His politics were peripheral in life and absent from his art. Picasso, on the other hand, joined the Communist Party after the war and painted the politically committed Guernica, tellingly a quasi-newsprint collage in black and white, whose mega-kitsch continues to take the art world by storm. We may not know much about art but we know what we like. We like to agree with our art.

But Matisse’s art, the argument runs, is merely agreeable. Clive Bell is an accurate representative of the consensus: “The painting of Matisse is a pure and simple delight”, whereas Picasso “requires intellectual effort”. During the First World War, T S Eliot was criticised for failing to confront the issues of the day. (The same insistence damaged Tennyson as a poet, whose lyric talent and gift for melancholy were skewed by the coercive Victorian requirement to address important issues, such as women’s education, in The Princess.) E M Forster in Abinger Harvest acquitted Eliot: “He who could turn aside to complain of ladies and drawing-rooms preserved a tiny drop of our self-respect, he carried on the human heritage.”

Moreover, the pictures are not always unmitigated sunshine. We feel we know these cut-outs from reproduction but the actual works can surprise us. There are four of the famous blue nudes here. (Not The Head of Hair, the most beautiful, with the uptilted breasts to the fore and a trail of hair and ribbons behind like a force field. Also missing are the frolicsome Swimming Pool; the huge Josephine Baker figure in the grass skirt, The Negress; and Polynesia: the Sky.) Of the four blue nudes on show, resembling linocuts more than drawings, number IV is the most interesting. The colour of the other three is solid and flat. Number IV varies in colour. It was actually the first of the sequence to be made and is shown first here. Which is wrong – though on the face of it a reasonable hanging decision. The white background is a mass of rubbed-out pencil or charcoal. Each limb shows overlap, repair, correction, patching. We can see folds in the paper. And then it dawns on us. This is a reconstruction from a broken body. Here it is being pieced together, beautiful and mortal. That is why Matisse makes it number IV, not the number one it actually was.

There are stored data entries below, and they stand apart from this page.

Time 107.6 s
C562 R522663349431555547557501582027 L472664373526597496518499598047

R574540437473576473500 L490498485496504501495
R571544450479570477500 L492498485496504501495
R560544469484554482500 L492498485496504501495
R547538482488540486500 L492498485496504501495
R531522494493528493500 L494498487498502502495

Quite often, Matisse reinterprets the shape after it is made. For example, he has a shape in Two Dancers (1937-38) which becomes a falling figure, falling on its backside, in The Toboggan (part of his book of cut-outs, Jazz). The title Jazz was his publisher’s idea, accepted readily by Matisse who liked the implication of improvisation. His art is one of improvisation, of invention and change. Blue Nude IV may have been the first, trial piece, but by placing it last, Matisse made it mean something else entirely – frailty, disintegration, his operation and survival, his bowel reconstruction, abstracted and viewed sub specie aeternitatis.

Small Dancer on a Red Background (1937-38)

Découpage. Cut-outs. A new, brilliant way of drawing. Matisse frequently quoted Toulouse-Lautrec’s exclamation “At last I don’t know how to draw”, by which he meant the escape from convention and conformity. Compare Cy Twombly: when he was a serving soldier in the US army code-breaking division, he practised drawing in the dark, to unlearn the techniques he had acquired in art school. Matisse, too, was committed to the overthrow of the habitual – and practised his own form of automatic drawing to counter a different form of automism.

Louis Aragon left his record of being drawn by Matisse – who never looked down at his hand but fixed on Aragon’s face as he dashed off dozens of drawings. Aragon was amazed to find that, in one drawing, Matisse had exactly reproduced Aragon’s mother’s mouth, quite unlike his own. (This, I suspect, is Aragon appropriating and adapting Matisse’s Picardy epiphany: Matisse was waiting for a telephone call in the post office, thinking about his mother, whom he drew on a telegraph form without thinking.)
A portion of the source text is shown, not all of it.